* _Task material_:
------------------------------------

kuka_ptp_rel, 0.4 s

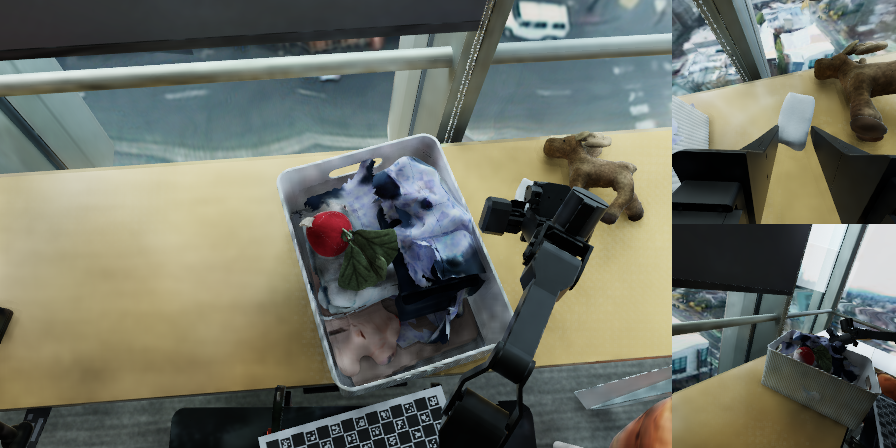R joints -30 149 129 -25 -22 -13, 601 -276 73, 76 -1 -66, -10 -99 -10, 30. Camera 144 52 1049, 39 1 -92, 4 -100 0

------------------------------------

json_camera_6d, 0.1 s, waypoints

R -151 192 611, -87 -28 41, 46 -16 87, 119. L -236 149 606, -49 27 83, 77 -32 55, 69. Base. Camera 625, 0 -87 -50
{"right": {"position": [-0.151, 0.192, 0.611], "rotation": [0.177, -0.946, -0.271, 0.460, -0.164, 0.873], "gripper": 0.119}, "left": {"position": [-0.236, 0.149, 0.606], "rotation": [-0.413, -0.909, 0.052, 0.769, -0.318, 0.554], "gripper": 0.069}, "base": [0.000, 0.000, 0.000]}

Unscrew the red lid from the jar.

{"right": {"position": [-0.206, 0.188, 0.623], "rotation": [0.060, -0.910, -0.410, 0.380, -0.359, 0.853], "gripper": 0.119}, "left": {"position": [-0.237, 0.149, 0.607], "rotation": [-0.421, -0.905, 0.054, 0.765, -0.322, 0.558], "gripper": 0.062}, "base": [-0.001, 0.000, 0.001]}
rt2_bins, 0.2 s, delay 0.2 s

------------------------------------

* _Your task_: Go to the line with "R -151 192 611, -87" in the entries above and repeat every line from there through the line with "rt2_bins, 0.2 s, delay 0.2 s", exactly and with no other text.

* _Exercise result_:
R -151 192 611, -87 -28 41, 46 -16 87, 119. L -236 149 606, -49 27 83, 77 -32 55, 69. Base. Camera 625, 0 -87 -50
{"right": {"position": [-0.151, 0.192, 0.611], "rotation": [0.177, -0.946, -0.271, 0.460, -0.164, 0.873], "gripper": 0.119}, "left": {"position": [-0.236, 0.149, 0.606], "rotation": [-0.413, -0.909, 0.052, 0.769, -0.318, 0.554], "gripper": 0.069}, "base": [0.000, 0.000, 0.000]}

Unscrew the red lid from the jar.

{"right": {"position": [-0.206, 0.188, 0.623], "rotation": [0.060, -0.910, -0.410, 0.380, -0.359, 0.853], "gripper": 0.119}, "left": {"position": [-0.237, 0.149, 0.607], "rotation": [-0.421, -0.905, 0.054, 0.765, -0.322, 0.558], "gripper": 0.062}, "base": [-0.001, 0.000, 0.001]}
rt2_bins, 0.2 s, delay 0.2 s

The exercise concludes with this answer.